Different parts of the retina showed uneven distribution of all these developments. The inner layers and peripheral subregions exhibited the most pronounced accumulations of amyloid beta protein and other biomarkers in the dementia patients. Retinal variances accurately correlated with the pathological stage of Alzheimer’s disease and patients’ cognitive status, suggesting that they could be a possible early predictor of future cognitive decline.

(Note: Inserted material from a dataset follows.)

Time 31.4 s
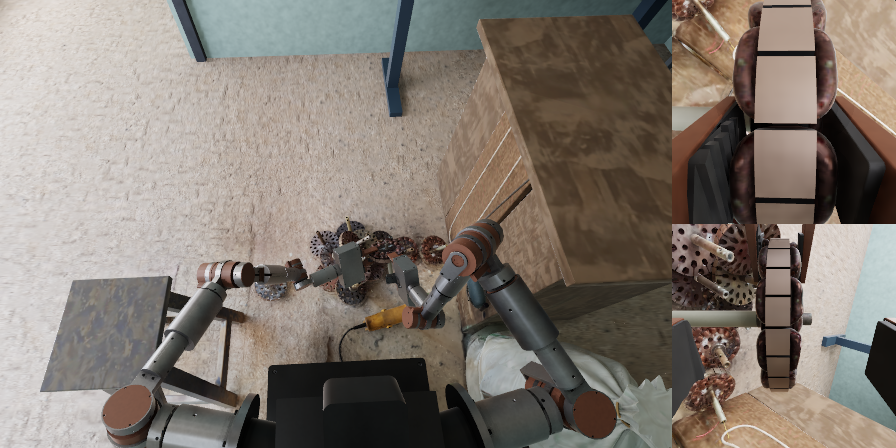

According to Maya Koronyo-Hamaoui, professor of Neurosurgery, Neurology, and Biomedical Sciences at Cedars-Sinai and senior author of the study, this research is an important step toward understanding the complex effects of Alzheimer’s disease on the retina.
“Our study is the first to provide in-depth analyses of the protein profiles and the molecular, cellular, and structural effects of Alzheimer’s disease in the human retina and how they correspond with changes in the brain and cognitive function,” Koronyo-Hamaoui said in a statement.
Doctors may be able to use this information to track the risk and progression of Alzheimer’s disease. With further research, scientists could develop an eye exam to analyze the retina and detect early Alzheimer’s, the researchers said.
“These findings may eventually lead to the development of imaging techniques that allow us to diagnose Alzheimer’s disease earlier and more accurately and monitor its progression noninvasively by looking through the eye,” Koronyo-Hamaoui said.
The open access investigation was published last month in the journal Acta Neuropathologica.